CHANN：克隆一致性预测的分层神经网络

张凡龙; 陈宇琛; 邱少青; 姜文超

doi:10.1007/s11390-023-2831-8

摘要:

研究背景 由于克隆代码段之间的相似性，修改一个克隆代码可能会导致克隆一致性变化问题。最近的研究表明克隆一致性变化不仅会产生额外的维护成本，如果开发人员忘记对其进行一致性维护还会引入克隆缺陷。为了解决这个问题，研究人员提出了一些使用手工特征的克隆一致性预测方法。尽管这些方法可以在一定程度上预测克隆一致性，但这种方法的能力通常很弱，尤其是在软件开发初期缺少可用数据时效果尤为令人不满。

目的近年来，深度学习技术在软件工程任务中的应用取得了较大的成功，这促使我们探索利用深度学习技术从克隆代码及其演化中提取更好的特征，从而更加有效地建模和预测克隆代码一致性。

方法鉴于此，在本文中我们提出了一种克隆分层注意力神经网络（CHANN），从代码、上下文和代码演化等不同视角来表示和提取克隆代码及其演化的特征，从而提高克隆一致性预测的有效性。具体来说，在克隆片段的层面上，我们采用了基于AST的神经网络(ASTNN)来捕捉每个克隆代码片段的语法和语义特征；在克隆组层面上，我们采用克隆组神经网络来捕捉克隆组的上下文特征，揭示克隆组内克隆片段之间的关系。在克隆演化层面上，采用克隆进化神经网络来捕捉克隆代码发生变化之前的历史演化特征。同时，在克隆组和克隆演化上分别引入注意力机制，这有助于从克隆组和演化的表征中获取相对重要的信息。

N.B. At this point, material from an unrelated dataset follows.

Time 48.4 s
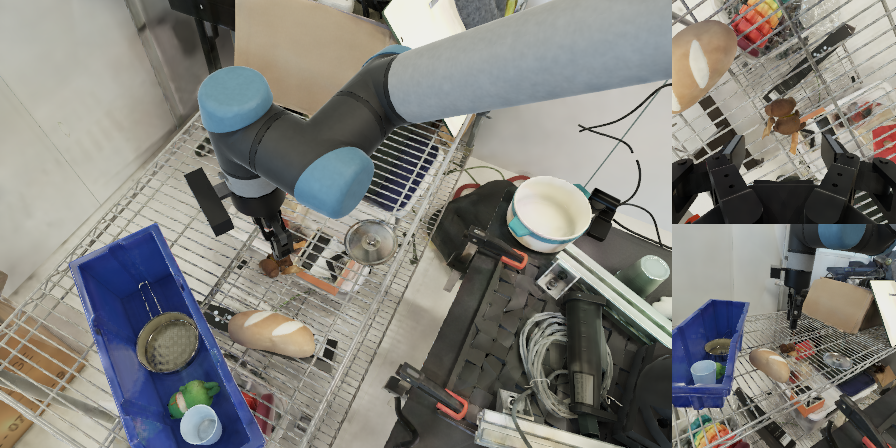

结果为评估CHANN的有效性，我们在从八个开源项目中收集的数据集上进行了实验。实验结果表明，CHANN在预测克隆一致性方面非常有效，准确率、召回率和f-measure都达到了82%左右。

结论 CHANN是一个具有独特神经架构的设计，可用于从克隆代码及其演化中中捕捉多层次特征信息。实验结果支持我们的假设：层次神经网络可以帮助开发者在跨项目的情况下更有效地预测克隆一致性。当在软件开发的早期阶段没有足够的数据时，层次神经网络可以帮助开发者避免没有数据可用的弊端，保障克隆的一致性预测的有效性，帮助开发人员避免软件缺陷、提升软件质量。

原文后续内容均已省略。